Torunarigha litt beim HSV zunächst unter Schmerzen

Das machte sich vor allem in den vergangenen Wochen bemerkbar, als Torunarigha nach schwerem Saisonstart (auch aufgrund von Achillessehnenproblemen) von Spiel zu Spiel an Sicherheit gewann. „Zu Beginn der Saison hatte ich ein paar Schwierigkeiten und eine harte Phase“, gibt er zu. „Es freut mich, dass ich jetzt immer besser reinkomme. Zugleich bin ich aber nie zufrieden, auch nicht nach vermeintlich guten Spielen.“

Völlig losgelöst: Jordan Torunarigha (l.) nach dem 3:2 gegen Werder Bremen. WITTERS
Jordan Torunarigha feiert nach dem Sieg des HSV gegen Werder.
Völlig losgelöst: Jordan Torunarigha (l.) nach dem 3:2 gegen Werder Bremen.

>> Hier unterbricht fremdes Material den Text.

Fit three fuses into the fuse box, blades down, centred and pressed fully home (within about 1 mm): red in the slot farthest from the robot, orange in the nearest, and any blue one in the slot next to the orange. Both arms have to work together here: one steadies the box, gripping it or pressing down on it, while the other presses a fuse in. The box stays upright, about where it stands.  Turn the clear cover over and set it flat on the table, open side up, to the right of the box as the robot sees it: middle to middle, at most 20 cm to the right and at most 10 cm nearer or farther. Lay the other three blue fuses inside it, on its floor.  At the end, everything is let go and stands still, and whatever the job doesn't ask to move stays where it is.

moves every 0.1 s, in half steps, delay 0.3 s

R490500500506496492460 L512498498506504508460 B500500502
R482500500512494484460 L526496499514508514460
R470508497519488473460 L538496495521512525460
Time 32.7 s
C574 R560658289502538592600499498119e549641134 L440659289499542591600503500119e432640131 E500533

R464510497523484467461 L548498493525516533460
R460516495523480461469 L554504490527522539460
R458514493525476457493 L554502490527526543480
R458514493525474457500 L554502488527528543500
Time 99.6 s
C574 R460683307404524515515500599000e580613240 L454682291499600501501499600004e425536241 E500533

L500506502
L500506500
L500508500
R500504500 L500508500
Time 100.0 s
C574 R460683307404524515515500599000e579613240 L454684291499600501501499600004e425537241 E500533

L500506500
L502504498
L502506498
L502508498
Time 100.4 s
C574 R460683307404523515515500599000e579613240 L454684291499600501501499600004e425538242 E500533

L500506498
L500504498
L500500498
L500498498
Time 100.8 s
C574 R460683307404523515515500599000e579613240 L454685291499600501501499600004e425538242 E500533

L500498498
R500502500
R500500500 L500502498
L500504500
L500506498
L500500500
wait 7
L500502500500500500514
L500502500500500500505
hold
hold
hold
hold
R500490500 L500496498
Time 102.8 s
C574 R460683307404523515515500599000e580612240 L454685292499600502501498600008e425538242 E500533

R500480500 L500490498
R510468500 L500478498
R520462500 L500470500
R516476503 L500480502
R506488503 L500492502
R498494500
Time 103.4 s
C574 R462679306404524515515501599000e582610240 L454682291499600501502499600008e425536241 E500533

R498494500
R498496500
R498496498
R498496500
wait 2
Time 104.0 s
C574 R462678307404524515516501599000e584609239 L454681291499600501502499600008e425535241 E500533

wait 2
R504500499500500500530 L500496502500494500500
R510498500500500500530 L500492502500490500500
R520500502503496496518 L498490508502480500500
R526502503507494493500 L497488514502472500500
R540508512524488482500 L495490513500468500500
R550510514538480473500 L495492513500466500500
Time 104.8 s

In Hoffenheim steht die HSV-Defensive um Torunarigha, Vuskovic und Nicolás Capaldo vor der nächsten harten Prüfung. 25 Mal trafen die Kraichgauer in dieser Saison bislang, nur die Bayern (49 Treffer), Dortmund, Leverkusen und Frankfurt je 28) netzten noch öfter. „Hoffe“ belegt nach 13 Spieltagen den starken fünften Tabellenplatz.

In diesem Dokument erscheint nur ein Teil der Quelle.